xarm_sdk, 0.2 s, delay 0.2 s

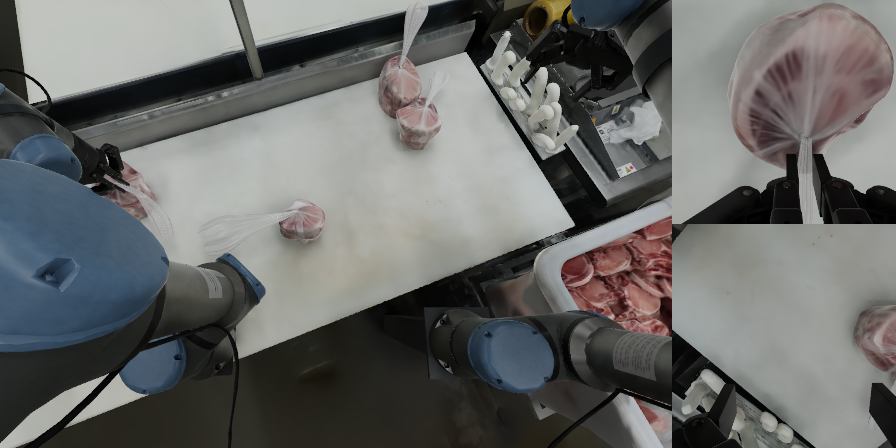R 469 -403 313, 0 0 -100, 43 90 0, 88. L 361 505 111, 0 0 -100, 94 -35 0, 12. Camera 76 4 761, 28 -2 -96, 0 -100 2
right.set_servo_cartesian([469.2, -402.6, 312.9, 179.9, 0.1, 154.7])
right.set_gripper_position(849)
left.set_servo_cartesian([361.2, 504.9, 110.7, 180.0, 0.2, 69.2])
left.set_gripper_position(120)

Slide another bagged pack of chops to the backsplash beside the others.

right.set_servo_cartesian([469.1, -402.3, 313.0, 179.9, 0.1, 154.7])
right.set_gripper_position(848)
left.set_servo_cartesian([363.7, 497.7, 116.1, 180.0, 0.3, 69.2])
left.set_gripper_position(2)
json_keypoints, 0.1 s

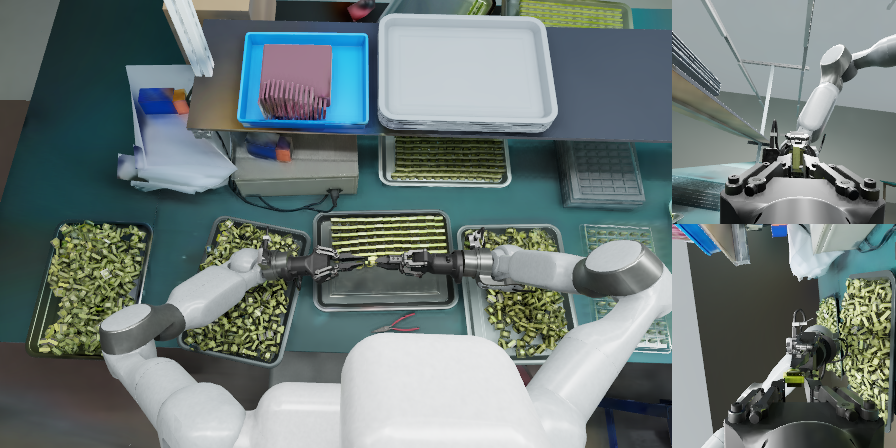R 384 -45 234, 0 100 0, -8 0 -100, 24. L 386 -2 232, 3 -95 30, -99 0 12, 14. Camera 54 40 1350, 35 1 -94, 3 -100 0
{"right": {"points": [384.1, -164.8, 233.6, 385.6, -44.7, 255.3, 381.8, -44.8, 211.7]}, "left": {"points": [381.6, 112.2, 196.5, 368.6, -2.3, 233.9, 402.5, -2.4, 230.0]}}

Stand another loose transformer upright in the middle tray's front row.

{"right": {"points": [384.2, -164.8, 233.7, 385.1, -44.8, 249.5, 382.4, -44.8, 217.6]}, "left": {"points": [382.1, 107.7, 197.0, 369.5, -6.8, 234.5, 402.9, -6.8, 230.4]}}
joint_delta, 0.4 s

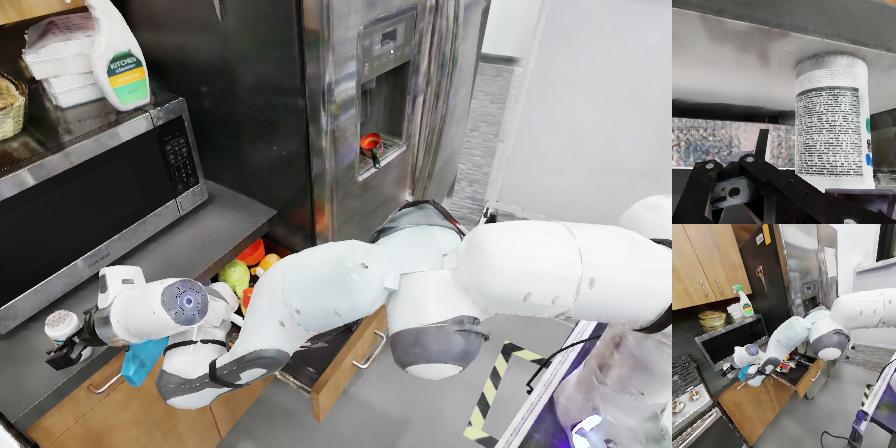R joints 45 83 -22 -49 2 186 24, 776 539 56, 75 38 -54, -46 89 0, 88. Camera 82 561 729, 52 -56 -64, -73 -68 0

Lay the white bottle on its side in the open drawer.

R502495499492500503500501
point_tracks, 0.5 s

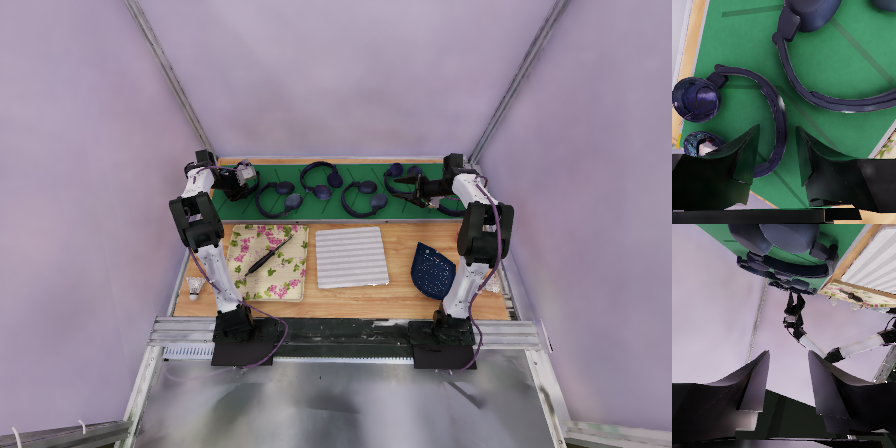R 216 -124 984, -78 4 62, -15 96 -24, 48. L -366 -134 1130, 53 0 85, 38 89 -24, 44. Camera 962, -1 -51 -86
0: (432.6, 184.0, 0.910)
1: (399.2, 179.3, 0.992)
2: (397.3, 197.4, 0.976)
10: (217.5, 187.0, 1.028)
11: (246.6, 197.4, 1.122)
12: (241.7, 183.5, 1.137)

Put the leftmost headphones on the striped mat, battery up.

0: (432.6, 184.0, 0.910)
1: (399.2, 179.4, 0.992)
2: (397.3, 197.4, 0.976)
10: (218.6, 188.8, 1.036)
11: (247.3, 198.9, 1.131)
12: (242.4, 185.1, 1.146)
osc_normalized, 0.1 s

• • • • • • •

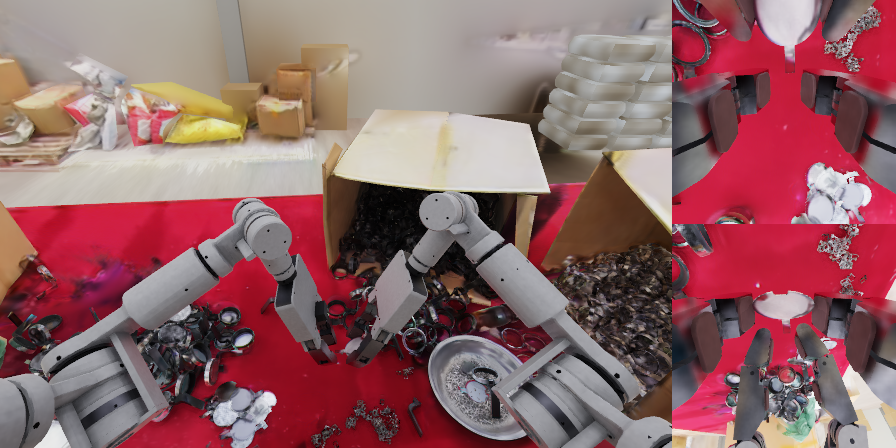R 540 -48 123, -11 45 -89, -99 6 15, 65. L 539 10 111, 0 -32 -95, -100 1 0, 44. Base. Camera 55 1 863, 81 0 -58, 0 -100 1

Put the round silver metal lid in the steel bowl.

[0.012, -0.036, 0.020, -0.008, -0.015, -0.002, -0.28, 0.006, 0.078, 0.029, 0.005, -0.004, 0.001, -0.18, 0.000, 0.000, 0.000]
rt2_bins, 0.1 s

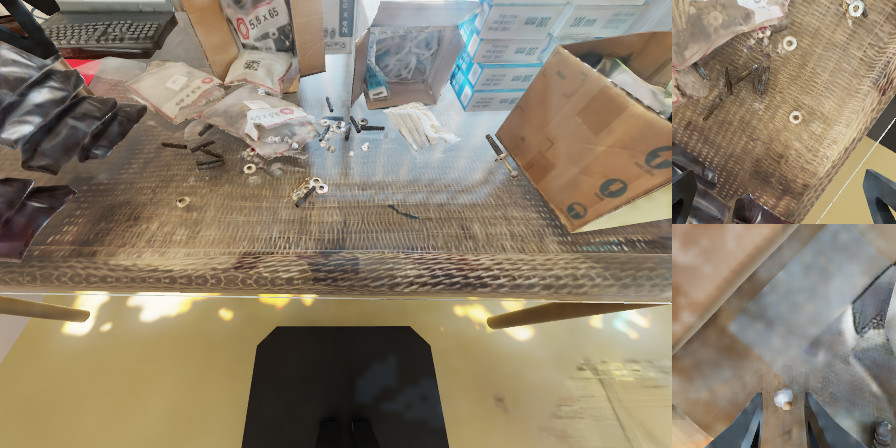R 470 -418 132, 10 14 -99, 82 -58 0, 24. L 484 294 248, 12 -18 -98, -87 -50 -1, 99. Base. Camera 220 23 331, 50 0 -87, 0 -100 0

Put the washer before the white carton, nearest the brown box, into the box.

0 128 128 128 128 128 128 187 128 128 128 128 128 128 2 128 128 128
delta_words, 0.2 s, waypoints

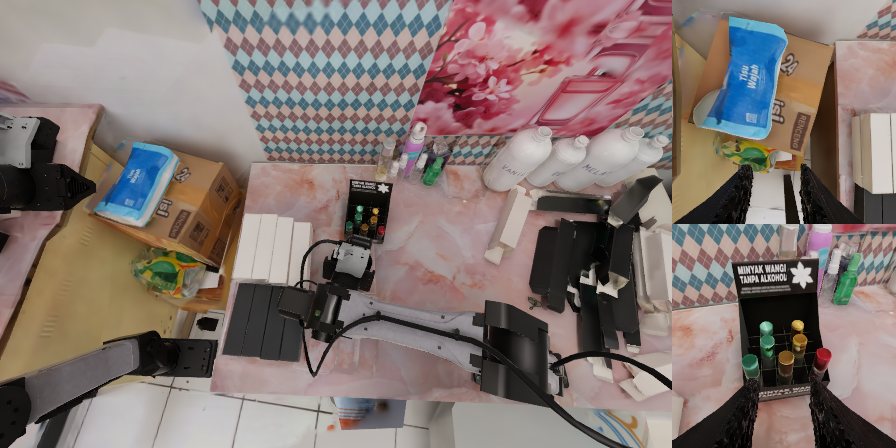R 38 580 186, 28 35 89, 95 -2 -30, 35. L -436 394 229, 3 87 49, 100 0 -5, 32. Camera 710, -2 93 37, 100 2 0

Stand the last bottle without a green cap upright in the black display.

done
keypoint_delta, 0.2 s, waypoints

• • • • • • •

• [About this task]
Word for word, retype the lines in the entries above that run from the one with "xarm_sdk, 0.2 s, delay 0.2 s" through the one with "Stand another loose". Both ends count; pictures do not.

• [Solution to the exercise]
xarm_sdk, 0.2 s, delay 0.2 s

R 469 -403 313, 0 0 -100, 43 90 0, 88. L 361 505 111, 0 0 -100, 94 -35 0, 12. Camera 76 4 761, 28 -2 -96, 0 -100 2
right.set_servo_cartesian([469.2, -402.6, 312.9, 179.9, 0.1, 154.7])
right.set_gripper_position(849)
left.set_servo_cartesian([361.2, 504.9, 110.7, 180.0, 0.2, 69.2])
left.set_gripper_position(120)

Slide another bagged pack of chops to the backsplash beside the others.

right.set_servo_cartesian([469.1, -402.3, 313.0, 179.9, 0.1, 154.7])
right.set_gripper_position(848)
left.set_servo_cartesian([363.7, 497.7, 116.1, 180.0, 0.3, 69.2])
left.set_gripper_position(2)
json_keypoints, 0.1 s

R 384 -45 234, 0 100 0, -8 0 -100, 24. L 386 -2 232, 3 -95 30, -99 0 12, 14. Camera 54 40 1350, 35 1 -94, 3 -100 0
{"right": {"points": [384.1, -164.8, 233.6, 385.6, -44.7, 255.3, 381.8, -44.8, 211.7]}, "left": {"points": [381.6, 112.2, 196.5, 368.6, -2.3, 233.9, 402.5, -2.4, 230.0]}}

Stand another loose transformer upright in the middle tray's front row.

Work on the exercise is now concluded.